The CDC recently announced that in areas with substantial or high Covid-19 spread, the public needs to return to indoor mask wearing, regardless of whether or not they have been vaccinated. CDC also recommends that all personnel and children in K-12 schools wear masks. Their recommendations are based on new information showing that the Delta variant is substantially more contagious than earlier variants, causes more severe Covid-19 illness, and that infected individuals who are vaccinated may spread it as easily as infected individuals who are not vaccinated.

This may be difficult news for Americans who were vaccinated and had shed their masks indoors in accordance with CDC’s earlier guidance for vaccinated individuals, acknowledges APIC. As public health experts learn more about how Covid-19 spreads, and in particular about the severity of the Delta variant, they will modify guidance accordingly and may recommend new ways to prevent transmission.

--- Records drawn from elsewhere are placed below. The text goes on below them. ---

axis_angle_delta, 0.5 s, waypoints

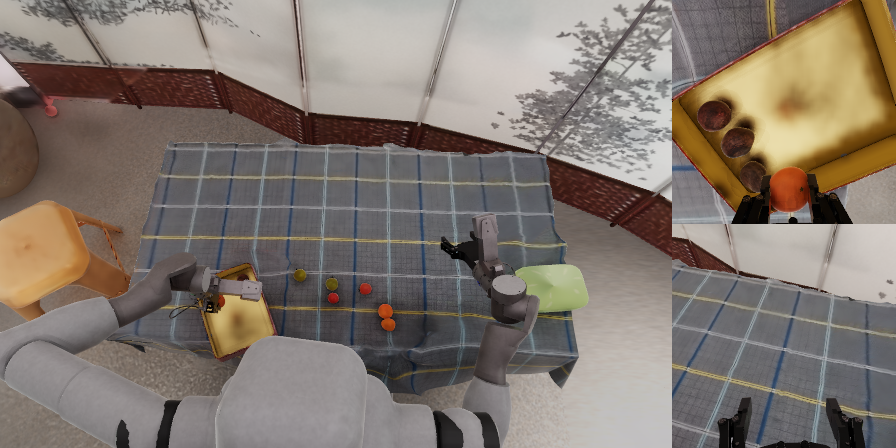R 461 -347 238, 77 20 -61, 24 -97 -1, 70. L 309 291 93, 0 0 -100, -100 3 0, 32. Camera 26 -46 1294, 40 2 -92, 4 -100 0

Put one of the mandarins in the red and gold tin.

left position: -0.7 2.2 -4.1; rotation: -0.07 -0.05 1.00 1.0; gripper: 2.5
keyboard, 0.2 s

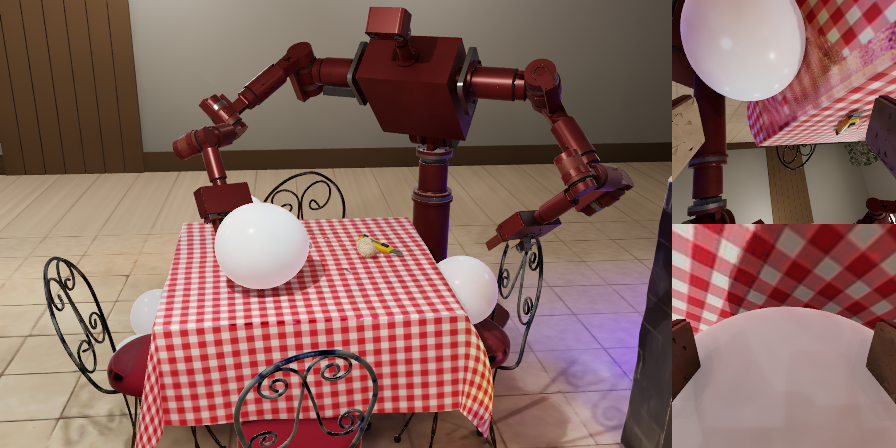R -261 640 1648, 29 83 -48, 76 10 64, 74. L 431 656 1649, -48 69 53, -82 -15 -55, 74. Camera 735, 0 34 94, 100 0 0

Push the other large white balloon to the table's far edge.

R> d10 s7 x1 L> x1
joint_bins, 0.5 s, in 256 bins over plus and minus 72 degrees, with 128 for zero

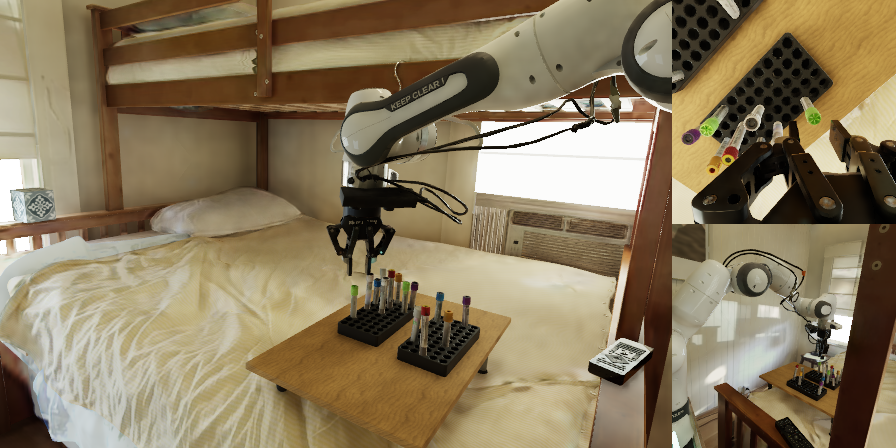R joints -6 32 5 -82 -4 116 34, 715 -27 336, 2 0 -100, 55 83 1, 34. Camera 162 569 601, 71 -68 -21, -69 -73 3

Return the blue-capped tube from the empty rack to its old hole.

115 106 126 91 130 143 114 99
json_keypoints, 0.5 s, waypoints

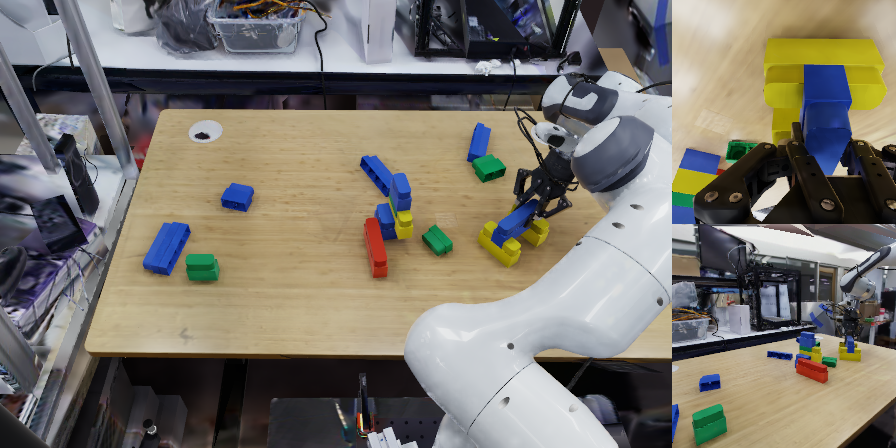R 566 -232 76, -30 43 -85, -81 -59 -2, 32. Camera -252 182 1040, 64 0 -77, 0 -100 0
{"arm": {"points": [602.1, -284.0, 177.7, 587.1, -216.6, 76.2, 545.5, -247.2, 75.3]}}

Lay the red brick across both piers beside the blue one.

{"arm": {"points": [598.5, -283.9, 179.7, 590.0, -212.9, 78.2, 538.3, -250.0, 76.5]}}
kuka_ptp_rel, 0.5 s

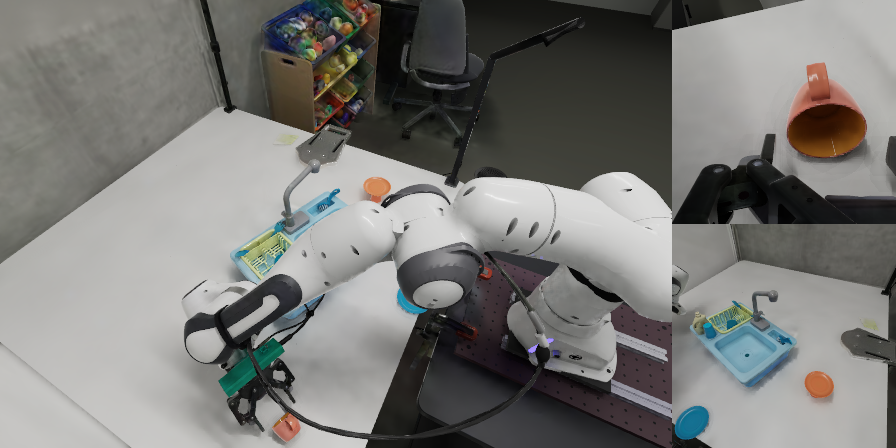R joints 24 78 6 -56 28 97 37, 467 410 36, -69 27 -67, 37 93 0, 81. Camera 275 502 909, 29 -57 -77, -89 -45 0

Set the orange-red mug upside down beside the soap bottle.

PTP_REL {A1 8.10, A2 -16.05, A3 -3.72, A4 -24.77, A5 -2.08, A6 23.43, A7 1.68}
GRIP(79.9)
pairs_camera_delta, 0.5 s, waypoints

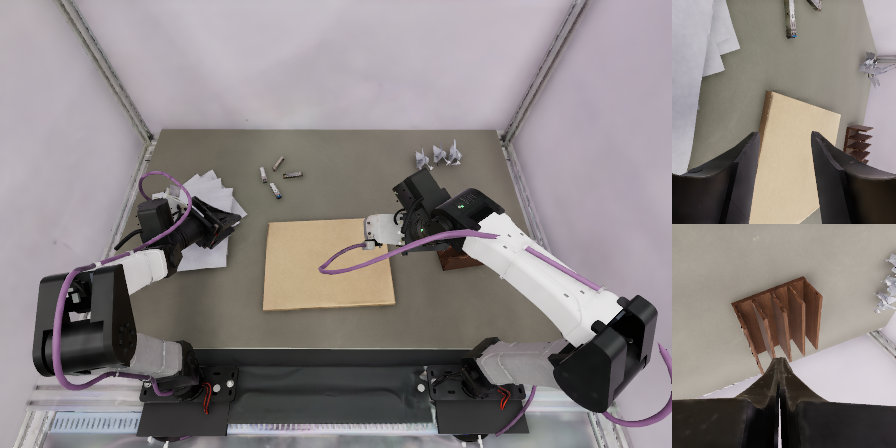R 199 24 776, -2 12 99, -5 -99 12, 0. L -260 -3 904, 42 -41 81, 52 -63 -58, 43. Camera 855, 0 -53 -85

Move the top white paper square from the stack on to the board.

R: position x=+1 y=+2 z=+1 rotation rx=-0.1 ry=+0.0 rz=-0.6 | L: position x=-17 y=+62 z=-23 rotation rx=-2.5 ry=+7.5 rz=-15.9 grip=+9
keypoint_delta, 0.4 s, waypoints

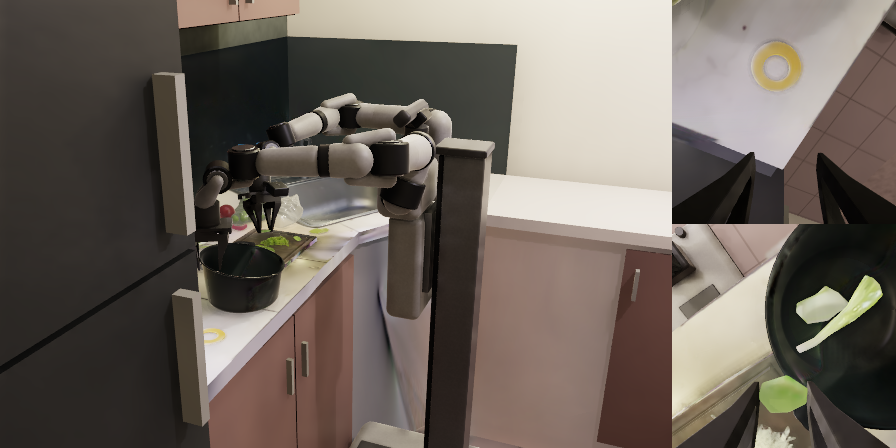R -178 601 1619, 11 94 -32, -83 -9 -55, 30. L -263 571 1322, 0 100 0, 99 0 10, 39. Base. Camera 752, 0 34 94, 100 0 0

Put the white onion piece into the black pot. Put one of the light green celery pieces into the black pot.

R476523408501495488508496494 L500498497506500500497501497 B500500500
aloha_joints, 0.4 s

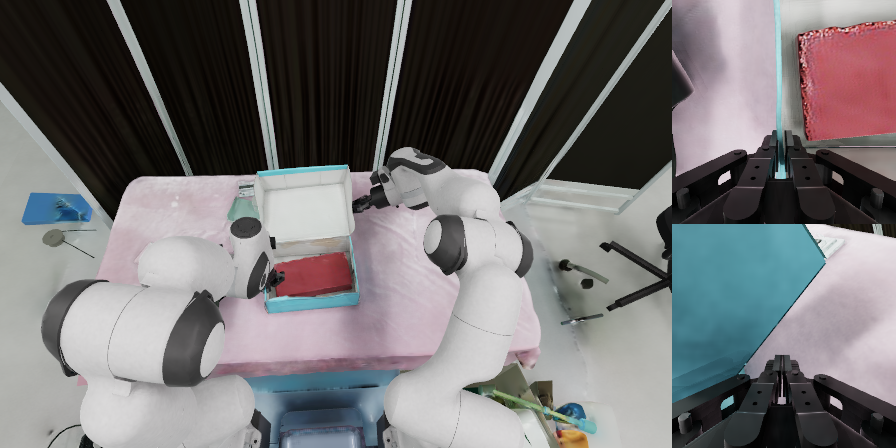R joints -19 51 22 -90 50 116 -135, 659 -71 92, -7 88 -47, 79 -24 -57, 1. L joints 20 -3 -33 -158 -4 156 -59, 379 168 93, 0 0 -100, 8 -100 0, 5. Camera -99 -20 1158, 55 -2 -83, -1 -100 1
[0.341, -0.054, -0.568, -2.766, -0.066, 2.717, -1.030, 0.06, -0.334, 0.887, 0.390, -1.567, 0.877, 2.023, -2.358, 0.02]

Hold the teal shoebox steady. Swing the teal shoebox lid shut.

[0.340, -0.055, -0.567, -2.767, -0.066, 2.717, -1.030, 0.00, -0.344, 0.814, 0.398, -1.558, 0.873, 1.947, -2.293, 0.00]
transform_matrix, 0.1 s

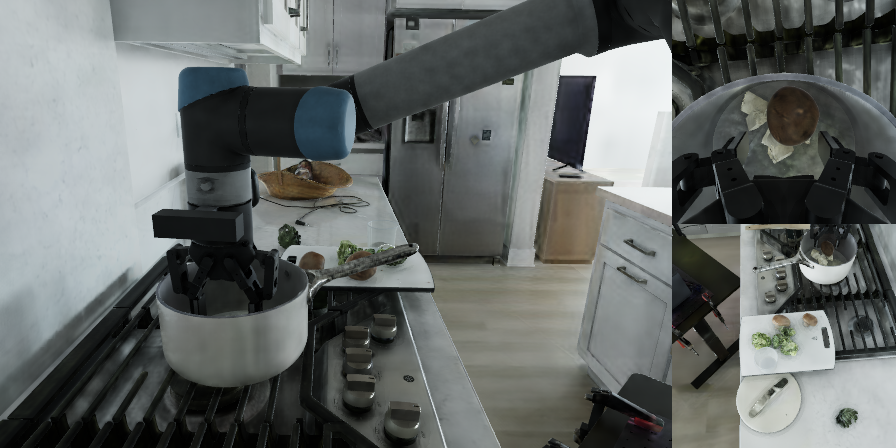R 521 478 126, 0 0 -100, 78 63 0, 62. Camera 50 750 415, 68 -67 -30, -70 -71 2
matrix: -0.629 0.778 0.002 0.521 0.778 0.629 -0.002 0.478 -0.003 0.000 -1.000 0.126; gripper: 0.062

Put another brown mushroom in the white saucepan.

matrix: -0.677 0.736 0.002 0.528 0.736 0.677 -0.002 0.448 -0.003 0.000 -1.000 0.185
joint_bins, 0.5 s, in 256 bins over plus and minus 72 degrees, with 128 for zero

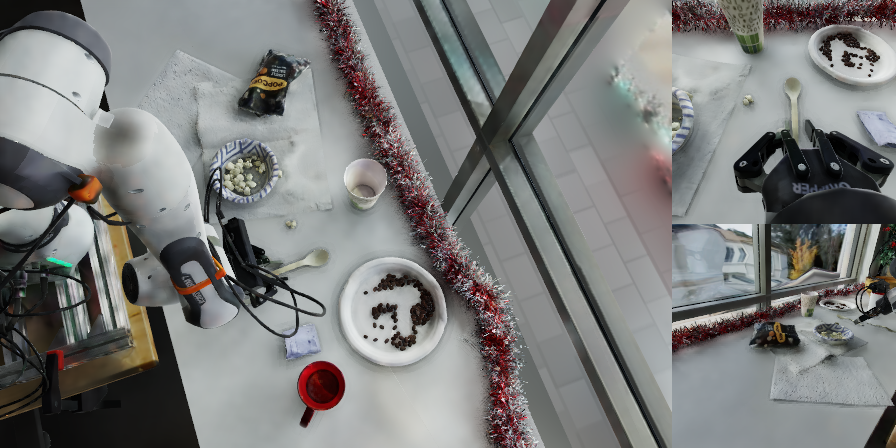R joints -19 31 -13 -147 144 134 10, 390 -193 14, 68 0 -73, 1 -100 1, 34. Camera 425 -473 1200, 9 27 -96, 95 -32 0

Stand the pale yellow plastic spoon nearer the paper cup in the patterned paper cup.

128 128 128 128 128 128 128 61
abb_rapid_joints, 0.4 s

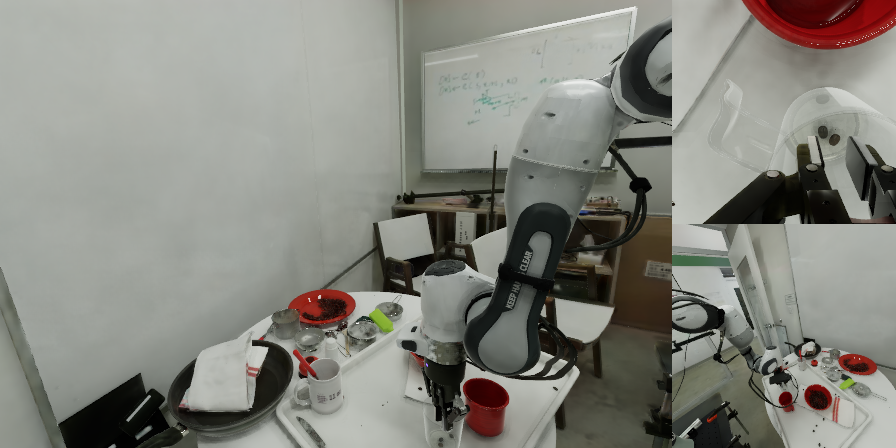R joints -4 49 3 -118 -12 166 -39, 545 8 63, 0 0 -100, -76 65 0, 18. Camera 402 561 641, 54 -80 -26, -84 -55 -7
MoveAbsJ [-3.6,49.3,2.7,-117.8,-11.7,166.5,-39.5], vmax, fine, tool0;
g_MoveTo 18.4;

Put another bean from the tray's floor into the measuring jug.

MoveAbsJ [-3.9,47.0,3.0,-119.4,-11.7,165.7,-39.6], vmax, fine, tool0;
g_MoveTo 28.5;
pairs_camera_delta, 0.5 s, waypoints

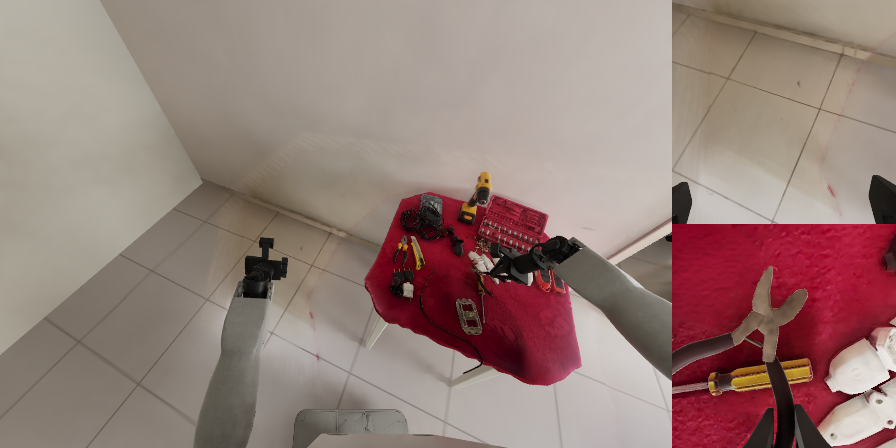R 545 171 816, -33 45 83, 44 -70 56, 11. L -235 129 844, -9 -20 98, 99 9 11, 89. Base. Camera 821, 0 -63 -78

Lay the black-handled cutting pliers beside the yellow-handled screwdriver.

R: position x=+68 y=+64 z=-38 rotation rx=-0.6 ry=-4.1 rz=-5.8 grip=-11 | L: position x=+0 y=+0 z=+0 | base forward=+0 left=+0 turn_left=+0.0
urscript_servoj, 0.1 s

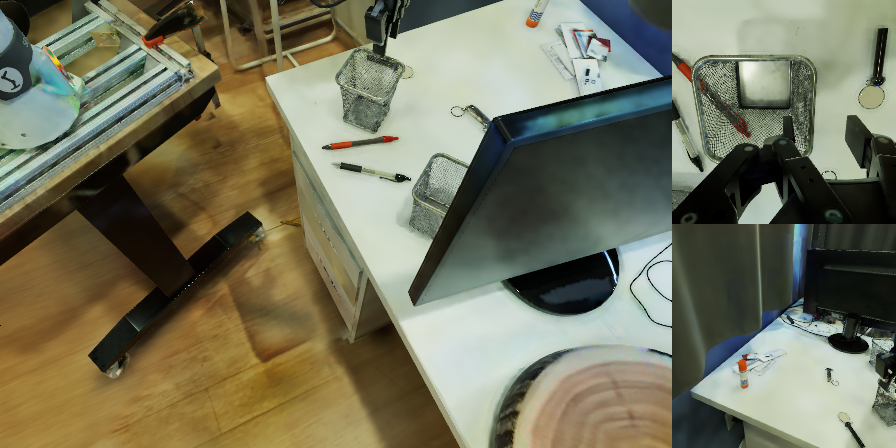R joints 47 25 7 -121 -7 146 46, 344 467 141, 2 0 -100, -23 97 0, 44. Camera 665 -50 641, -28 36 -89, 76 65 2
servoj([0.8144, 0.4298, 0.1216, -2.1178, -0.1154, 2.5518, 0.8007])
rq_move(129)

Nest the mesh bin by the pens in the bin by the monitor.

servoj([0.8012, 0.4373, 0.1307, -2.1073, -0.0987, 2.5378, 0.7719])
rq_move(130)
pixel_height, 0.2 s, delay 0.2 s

APIC urges the public to do their part to keep their communities safe by getting the Covid-19 vaccine, social distancing, and masking appropriately per CDC guidance. The vast majority of severe illness and deaths from Covid-19 are occurring among unvaccinated people. Vaccination is the single most effective strategy we have to stop the spread of Covid-19, and when combined with other prevention methods, can prevent serious disease, hospitalization and death, states APIC.